SIGIR-96 Workshop on Networked Information Retrieval

August 22, 1996

Overview

The recent and rapid growth of the Internet and corporate intranets poses new problems for Information Retrieval. There is now a need for tools that help people navigate the network, select which collections to search, and fuse the results returned from searching multiple collections. These problems are being addressed by the international IR research community, a number of digital library projects around the world, e.g., the U.S. Digital Libraries projects, the ERCIM Digital Libraries projects, and the German MEDOC project. The goal of this workshop was to bring together people from each of these areas to discuss their varying approaches to common problems. Researchers were invited to submit position papers or extended abstracts discussing novel approaches to the following problems: Twelve papers/abstracts were submitted in response to the call for participation. The program committee selected eight of them for talks in the workshop. Fifty one people registered to attend the workshop.

Talks

Paul Francis, of NTT Japan, gave a talk entitled "A Global, Self-Configuring Information Discovery Infrastructure" . His talk described the Ingrid project, in which a document publisher "announces" the availability of a document to web servers that it knows contain similar documents. A server receiving the announcement may choose to create links from similar documents of its own to the new document. Over time, documents on a given subject become linked to other documents on that subject, making it easier for people to browse the Web.

Marc Rittberger, of University of Konstanz, Germany, gave a talk entitled "Information Retrieval in a Regional, Distributed Information Area" . The talk described the Electronic Mall Bodensee, which is a set of Web pages describing shopping, tourist attractions and other commercial activities in the Lake Konstanz area of Europe. The Electronic Mall provides searching capabilities, but the organization and display of results is based on an on-the-fly analysis of hypertext links in retrieved pages. The intent is to better orient the user within this electronic shopping space.

Charles Nicolas, of the University of Maryland, USA, gave a talk about "Resource Selection in CAFE: An Architecture for Networked Information Retrieval" . CAFE is a large-scale information retrieval and filtering system, intended to handle more than a terabyte of data per day, in multiple languages. It is based on a set of processes that perform filtering and/or retrieval, and a broker process that directs arriving queries and/or documents to the appropriate agent. The architecture has been demonstrated on a small-scale. It is now being scaled to large volumes of data.

Daan Velthausz, of the Telematics Research Centre, Netherlands, gave a talk on "Multimedia Information Disclosure in a Distributed Environment" . The talk described the ADMIRE project, which is intended to provide resource selection in a multimedia environment. ADMIRE will handle both content-based and attribute-based retrieval. The architecture enables a hierarchical organization of attributes and content, which raises a number of difficult questions about how to combine evidence for retrieval.

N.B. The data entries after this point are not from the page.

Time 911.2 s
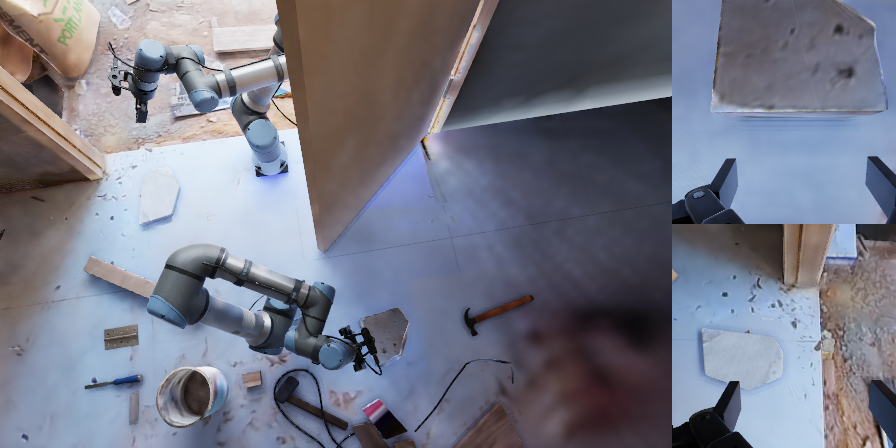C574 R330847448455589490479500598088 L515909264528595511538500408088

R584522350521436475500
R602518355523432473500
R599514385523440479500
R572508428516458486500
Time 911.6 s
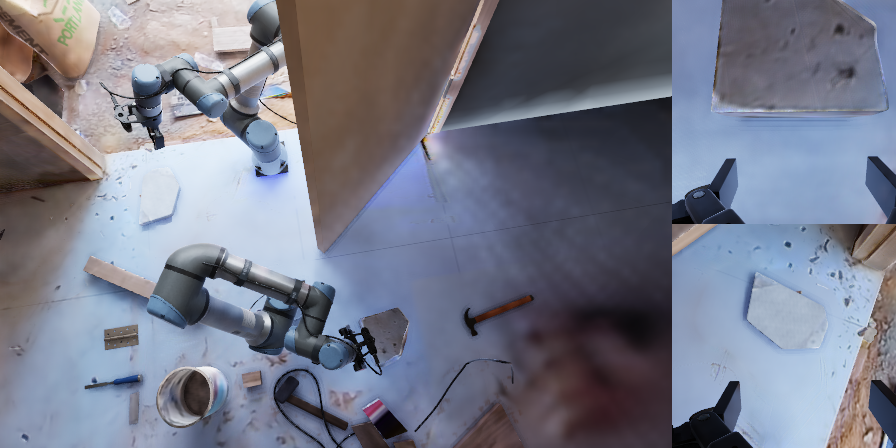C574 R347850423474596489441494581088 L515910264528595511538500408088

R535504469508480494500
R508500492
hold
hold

Norbert Fuhr, of the University of Dortmund, Germany, gave a talk about "Optimum Database Selection in Networked IR" . The talk described a decision-theoretic model of networked information retrieval that is based on a probabilistic model. The model uses a location broker to direct queries to the appropriate text database and to merge (fuse) the results returned from different databases. It can be shown that the model minimizes search costs. However, the model requires information that is rarely available in practice. The research challenge is to develop an approximation that behaves similarly with less information.

Kai Grossjohann, of the University of Dortmund, Germany, gave a talk entitled "MeDoc Information Broker - Harnessing the Information in Literature and Full Text Databases". The MeDoc Information Broker must identify which text databases to search for a given query, transform and normalize schemata, and merge results returned from each database. The architecture includes multiple layers, for agents, clients, brokers, and providers. A first prototype of the system supporting WAIS and Z39.50 protocols will be available the Fall of 1996.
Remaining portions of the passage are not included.